Business relationship data (account assignments, pipeline data, outreach status, meeting scheduling metadata).
Technical data necessary to operate the Services (device identifiers, logs, IP addresses, timestamps) where applicable.
Special categories of data (Article 9 GDPR) are not intended to be processed. If the Customer instructs processing of special categories or criminal offence data (Article 10 GDPR), the parties must agree additional safeguards in writing before such processing occurs.
Annex 2: Technical and Organisational Measures (TOMs)
The TOMs below describe a baseline security posture for the Ecosystem services. Actual measures may vary depending on the Service and tool stack. The Processor maintains measures appropriate to risk and may provide engagement-specific TOM details upon request.
A. Organisational measures
Confidentiality commitments for any authorised persons with access to Customer Data.
Access controls based on least privilege and need-to-know principles.
Data minimisation practices for deliverables and shared files where feasible.
Incident response process for identifying, containing, investigating, and remediating security events.
Vendor and tool selection guided by the Third Party Tools and Data Providers Annex.
B. Technical measures
Account security: strong authentication practices, including multi-factor authentication where supported by the platform.
Encryption in transit using TLS for web-based services where supported; encryption at rest where supported by providers.
Secure configuration of devices used for service delivery (OS updates, malware protection, disk encryption where available).
Logging and monitoring appropriate to the service context, with access controls for logs.
Backups and recovery practices appropriate to the tooling used, with controlled access and retention.
Segregation of Customer Data using separate workspaces, folders, or logical separation measures where supported.
C. Availability and resilience
Use of reputable hosting and cloud services where applicable.
Reasonable continuity planning based on the scale of the engagement.

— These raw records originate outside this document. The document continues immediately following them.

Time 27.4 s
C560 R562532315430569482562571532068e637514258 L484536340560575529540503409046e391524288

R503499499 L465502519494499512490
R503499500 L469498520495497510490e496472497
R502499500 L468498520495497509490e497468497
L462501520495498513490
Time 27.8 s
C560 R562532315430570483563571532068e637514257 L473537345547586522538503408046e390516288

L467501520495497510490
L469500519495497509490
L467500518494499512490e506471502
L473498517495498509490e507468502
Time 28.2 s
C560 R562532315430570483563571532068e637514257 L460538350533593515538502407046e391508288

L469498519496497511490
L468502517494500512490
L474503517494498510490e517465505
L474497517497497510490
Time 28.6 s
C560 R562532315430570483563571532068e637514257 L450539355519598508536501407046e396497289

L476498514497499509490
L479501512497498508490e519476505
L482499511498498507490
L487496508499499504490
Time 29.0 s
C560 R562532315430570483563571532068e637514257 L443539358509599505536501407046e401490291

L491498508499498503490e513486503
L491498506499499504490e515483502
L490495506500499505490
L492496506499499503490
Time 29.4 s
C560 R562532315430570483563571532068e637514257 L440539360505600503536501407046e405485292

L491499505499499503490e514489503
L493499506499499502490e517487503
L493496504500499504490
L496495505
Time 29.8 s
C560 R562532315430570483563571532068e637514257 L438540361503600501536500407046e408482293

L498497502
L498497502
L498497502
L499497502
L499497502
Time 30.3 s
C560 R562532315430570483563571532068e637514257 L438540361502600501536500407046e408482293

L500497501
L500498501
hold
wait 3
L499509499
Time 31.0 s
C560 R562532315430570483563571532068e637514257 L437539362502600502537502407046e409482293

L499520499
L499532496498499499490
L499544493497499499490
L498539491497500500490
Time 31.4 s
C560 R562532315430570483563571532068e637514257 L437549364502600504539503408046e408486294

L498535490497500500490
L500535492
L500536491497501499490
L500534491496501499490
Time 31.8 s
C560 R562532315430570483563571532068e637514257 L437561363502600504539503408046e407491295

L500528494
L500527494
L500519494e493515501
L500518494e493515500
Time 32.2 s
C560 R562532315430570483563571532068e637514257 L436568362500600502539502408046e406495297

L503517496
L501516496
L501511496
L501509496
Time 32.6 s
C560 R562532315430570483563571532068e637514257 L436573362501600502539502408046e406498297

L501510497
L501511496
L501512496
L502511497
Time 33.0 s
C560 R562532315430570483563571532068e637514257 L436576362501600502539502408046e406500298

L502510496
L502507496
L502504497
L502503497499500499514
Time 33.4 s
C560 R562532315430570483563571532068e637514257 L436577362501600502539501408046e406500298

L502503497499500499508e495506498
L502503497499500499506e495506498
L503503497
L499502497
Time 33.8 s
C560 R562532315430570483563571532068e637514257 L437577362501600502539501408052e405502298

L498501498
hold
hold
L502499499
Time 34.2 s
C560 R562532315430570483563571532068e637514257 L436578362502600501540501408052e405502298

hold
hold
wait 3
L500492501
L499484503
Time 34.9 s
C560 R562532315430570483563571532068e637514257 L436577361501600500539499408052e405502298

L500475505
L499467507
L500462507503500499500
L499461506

D. Testing and improvement
Regular updates of software and dependencies where applicable.
Review of access permissions periodically for active engagements.
Annex 3: Subprocessors
Subprocessors may be used depending on the Services and the Customer’s chosen tools. A description of categories of third-party tools and typical providers used in the Ecosystem is maintained in the Third Party Tools and Data Providers Annex (Policy 14). If the Customer requests a list of the specific Subprocessors used for a particular engagement, the Processor will provide it on request.